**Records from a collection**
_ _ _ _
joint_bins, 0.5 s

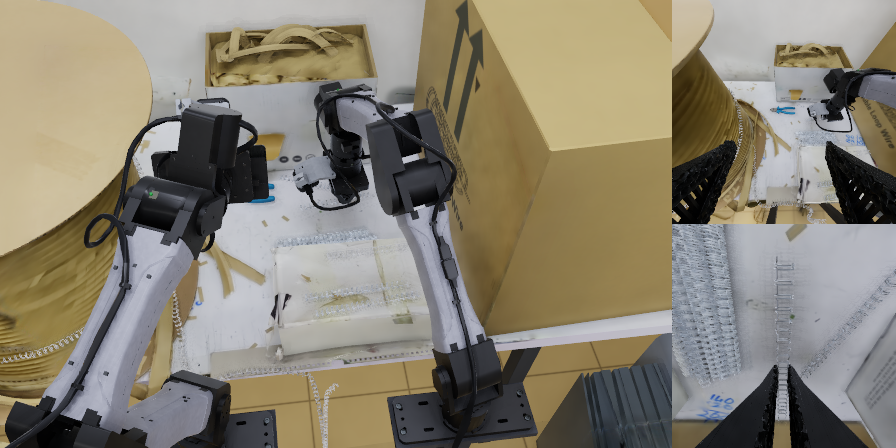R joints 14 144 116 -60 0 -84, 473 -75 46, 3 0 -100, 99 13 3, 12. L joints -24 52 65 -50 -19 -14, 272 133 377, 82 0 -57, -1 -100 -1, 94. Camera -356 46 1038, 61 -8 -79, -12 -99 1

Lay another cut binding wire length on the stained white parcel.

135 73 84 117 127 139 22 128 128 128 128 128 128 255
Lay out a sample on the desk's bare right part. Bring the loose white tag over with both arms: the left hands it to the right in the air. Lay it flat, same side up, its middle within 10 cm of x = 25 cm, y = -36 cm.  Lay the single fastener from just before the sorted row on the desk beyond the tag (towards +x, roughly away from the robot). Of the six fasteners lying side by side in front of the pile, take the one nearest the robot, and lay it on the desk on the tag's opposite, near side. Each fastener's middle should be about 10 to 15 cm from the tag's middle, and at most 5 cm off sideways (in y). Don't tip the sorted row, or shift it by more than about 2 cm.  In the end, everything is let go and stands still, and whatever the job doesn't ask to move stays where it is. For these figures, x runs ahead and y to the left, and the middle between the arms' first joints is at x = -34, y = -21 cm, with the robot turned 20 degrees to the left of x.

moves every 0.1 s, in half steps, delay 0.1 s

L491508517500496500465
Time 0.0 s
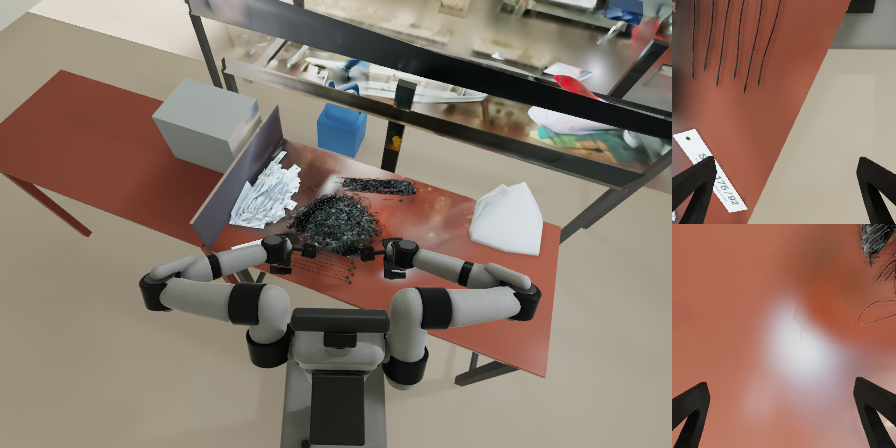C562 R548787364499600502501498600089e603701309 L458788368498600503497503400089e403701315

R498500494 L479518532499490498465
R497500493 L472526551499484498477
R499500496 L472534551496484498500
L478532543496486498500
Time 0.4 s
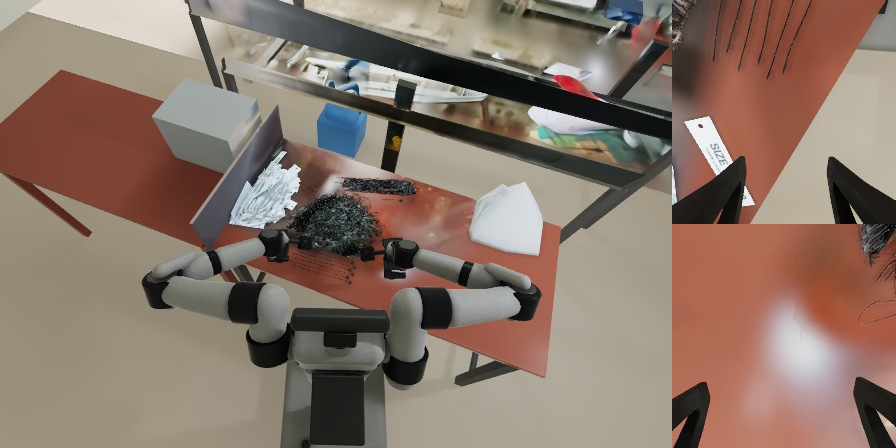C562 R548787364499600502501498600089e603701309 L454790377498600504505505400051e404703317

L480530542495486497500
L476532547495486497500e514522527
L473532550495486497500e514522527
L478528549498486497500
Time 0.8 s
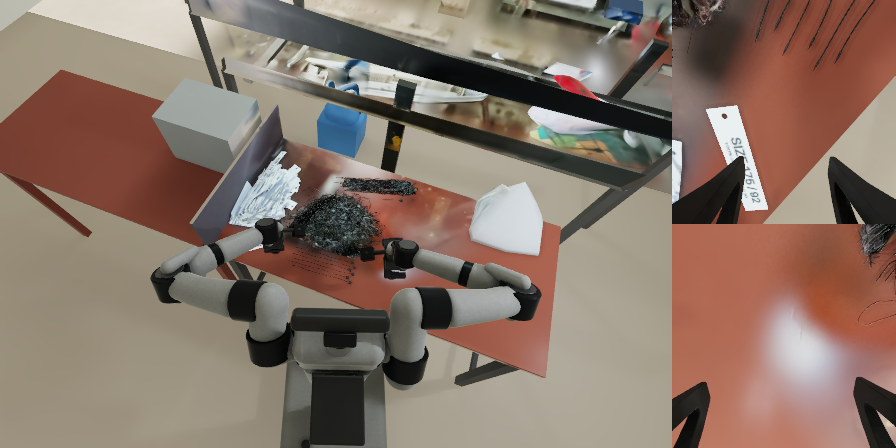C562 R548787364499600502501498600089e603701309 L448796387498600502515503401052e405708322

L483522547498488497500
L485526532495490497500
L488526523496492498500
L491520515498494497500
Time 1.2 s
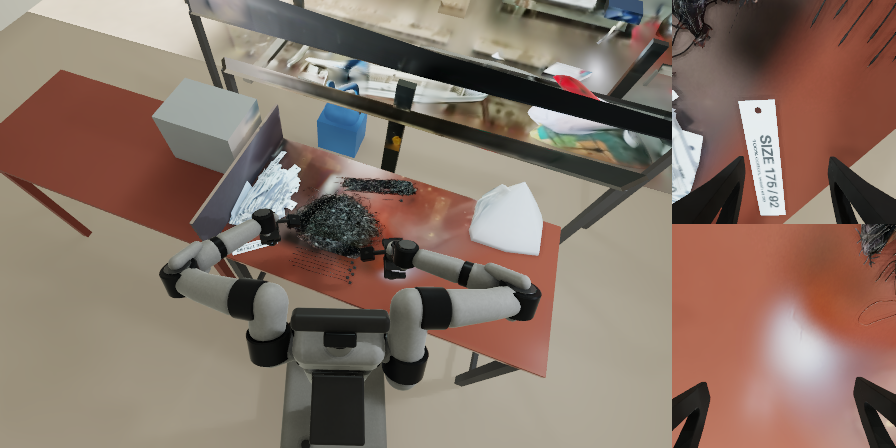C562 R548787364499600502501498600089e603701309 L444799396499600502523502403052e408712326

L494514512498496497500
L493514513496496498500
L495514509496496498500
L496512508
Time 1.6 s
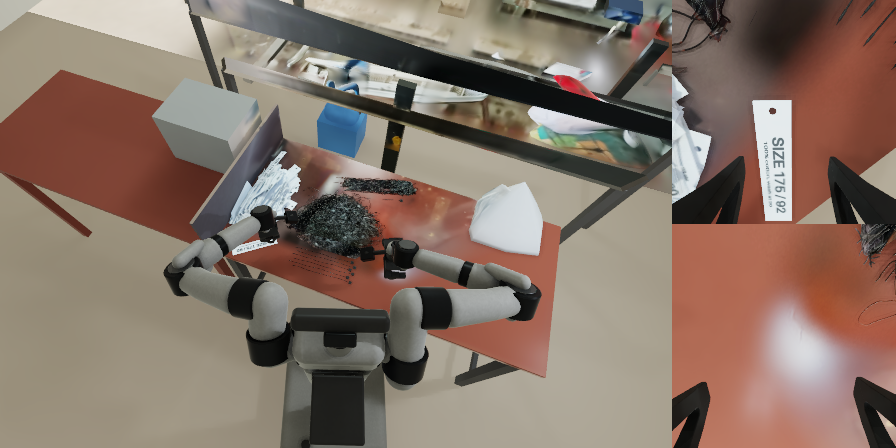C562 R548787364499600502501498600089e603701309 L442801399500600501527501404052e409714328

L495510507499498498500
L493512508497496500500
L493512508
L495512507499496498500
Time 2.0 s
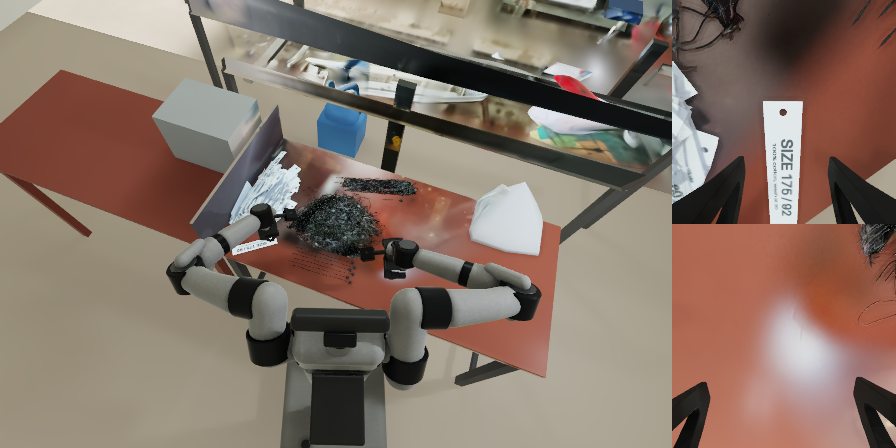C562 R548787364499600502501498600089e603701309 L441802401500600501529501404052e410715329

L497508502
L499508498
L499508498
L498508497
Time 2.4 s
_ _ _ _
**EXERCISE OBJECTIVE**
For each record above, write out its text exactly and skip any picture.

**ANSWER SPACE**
joint_bins, 0.5 s

R joints 14 144 116 -60 0 -84, 473 -75 46, 3 0 -100, 99 13 3, 12. L joints -24 52 65 -50 -19 -14, 272 133 377, 82 0 -57, -1 -100 -1, 94. Camera -356 46 1038, 61 -8 -79, -12 -99 1

Lay another cut binding wire length on the stained white parcel.

135 73 84 117 127 139 22 128 128 128 128 128 128 255
Lay out a sample on the desk's bare right part. Bring the loose white tag over with both arms: the left hands it to the right in the air. Lay it flat, same side up, its middle within 10 cm of x = 25 cm, y = -36 cm.  Lay the single fastener from just before the sorted row on the desk beyond the tag (towards +x, roughly away from the robot). Of the six fasteners lying side by side in front of the pile, take the one nearest the robot, and lay it on the desk on the tag's opposite, near side. Each fastener's middle should be about 10 to 15 cm from the tag's middle, and at most 5 cm off sideways (in y). Don't tip the sorted row, or shift it by more than about 2 cm.  In the end, everything is let go and stands still, and whatever the job doesn't ask to move stays where it is. For these figures, x runs ahead and y to the left, and the middle between the arms' first joints is at x = -34, y = -21 cm, with the robot turned 20 degrees to the left of x.

moves every 0.1 s, in half steps, delay 0.1 s

L491508517500496500465
Time 0.0 s
C562 R548787364499600502501498600089e603701309 L458788368498600503497503400089e403701315

R498500494 L479518532499490498465
R497500493 L472526551499484498477
R499500496 L472534551496484498500
L478532543496486498500
Time 0.4 s
C562 R548787364499600502501498600089e603701309 L454790377498600504505505400051e404703317

L480530542495486497500
L476532547495486497500e514522527
L473532550495486497500e514522527
L478528549498486497500
Time 0.8 s
C562 R548787364499600502501498600089e603701309 L448796387498600502515503401052e405708322

L483522547498488497500
L485526532495490497500
L488526523496492498500
L491520515498494497500
Time 1.2 s
C562 R548787364499600502501498600089e603701309 L444799396499600502523502403052e408712326

L494514512498496497500
L493514513496496498500
L495514509496496498500
L496512508
Time 1.6 s
C562 R548787364499600502501498600089e603701309 L442801399500600501527501404052e409714328

L495510507499498498500
L493512508497496500500
L493512508
L495512507499496498500
Time 2.0 s
C562 R548787364499600502501498600089e603701309 L441802401500600501529501404052e410715329

L497508502
L499508498
L499508498
L498508497
Time 2.4 s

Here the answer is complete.